Singkatnya, Socrates perlu membangun sebuah gagasan  keadilan dan gagasan  kebahagiaan pada saat yang sama, dan ia membutuhkan gagasan -gagasan  ini untuk diterapkan tanpa mengasumsikan kesimpulan orang yang adil selalu lebih bahagia daripada yang tidak adil.
Kesulitan tugas ini membantu menjelaskan mengapa Socrates mengambil rute yang ingin tahu melalui diskusi tentang keadilan sipil dan kebahagiaan sipil. Socrates dapat berasumsi kota yang adil selalu lebih sukses atau bahagia daripada kota yang tidak adil.
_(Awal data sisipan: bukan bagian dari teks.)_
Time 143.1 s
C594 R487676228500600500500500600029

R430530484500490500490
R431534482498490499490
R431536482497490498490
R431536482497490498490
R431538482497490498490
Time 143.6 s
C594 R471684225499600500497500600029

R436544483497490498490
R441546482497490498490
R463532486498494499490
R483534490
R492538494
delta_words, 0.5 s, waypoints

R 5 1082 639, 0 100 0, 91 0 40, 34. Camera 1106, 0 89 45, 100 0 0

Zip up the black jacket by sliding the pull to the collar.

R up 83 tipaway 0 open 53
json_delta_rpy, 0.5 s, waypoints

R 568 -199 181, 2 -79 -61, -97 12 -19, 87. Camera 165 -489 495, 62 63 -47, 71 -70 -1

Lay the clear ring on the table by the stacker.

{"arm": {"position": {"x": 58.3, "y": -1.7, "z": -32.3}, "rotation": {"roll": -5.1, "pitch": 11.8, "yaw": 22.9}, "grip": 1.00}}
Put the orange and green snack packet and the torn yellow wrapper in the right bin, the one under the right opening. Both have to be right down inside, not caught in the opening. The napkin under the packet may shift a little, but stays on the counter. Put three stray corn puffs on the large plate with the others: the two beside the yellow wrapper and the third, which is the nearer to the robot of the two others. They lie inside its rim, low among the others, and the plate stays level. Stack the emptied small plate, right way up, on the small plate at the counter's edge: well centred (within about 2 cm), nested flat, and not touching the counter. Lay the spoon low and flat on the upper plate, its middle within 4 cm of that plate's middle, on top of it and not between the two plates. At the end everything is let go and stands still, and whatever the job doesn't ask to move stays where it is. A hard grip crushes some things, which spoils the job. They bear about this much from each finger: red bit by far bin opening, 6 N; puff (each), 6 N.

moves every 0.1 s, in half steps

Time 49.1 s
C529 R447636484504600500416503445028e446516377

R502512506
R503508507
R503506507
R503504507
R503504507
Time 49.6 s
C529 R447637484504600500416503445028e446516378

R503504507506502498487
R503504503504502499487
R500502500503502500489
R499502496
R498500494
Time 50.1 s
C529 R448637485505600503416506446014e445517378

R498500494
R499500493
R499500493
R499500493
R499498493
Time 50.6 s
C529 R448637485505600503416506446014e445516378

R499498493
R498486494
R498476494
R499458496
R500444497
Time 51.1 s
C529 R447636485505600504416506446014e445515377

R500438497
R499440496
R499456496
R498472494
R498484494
Asumsi itu tidak menimbulkan pertanyaan, dan Glaucon dan Adeimantus siap untuk memberikannya.Â
Jika Socrates kemudian dapat menjelaskan bagaimana sebuah kota yang adil selalu lebih sukses dan bahagia daripada kota yang tidak adil, dengan memberikan penjelasan tentang keadilan sipil dan kebahagiaan sipil, ia akan memiliki model untuk mengusulkan hubungan antara keadilan pribadi dan pertumbuhan.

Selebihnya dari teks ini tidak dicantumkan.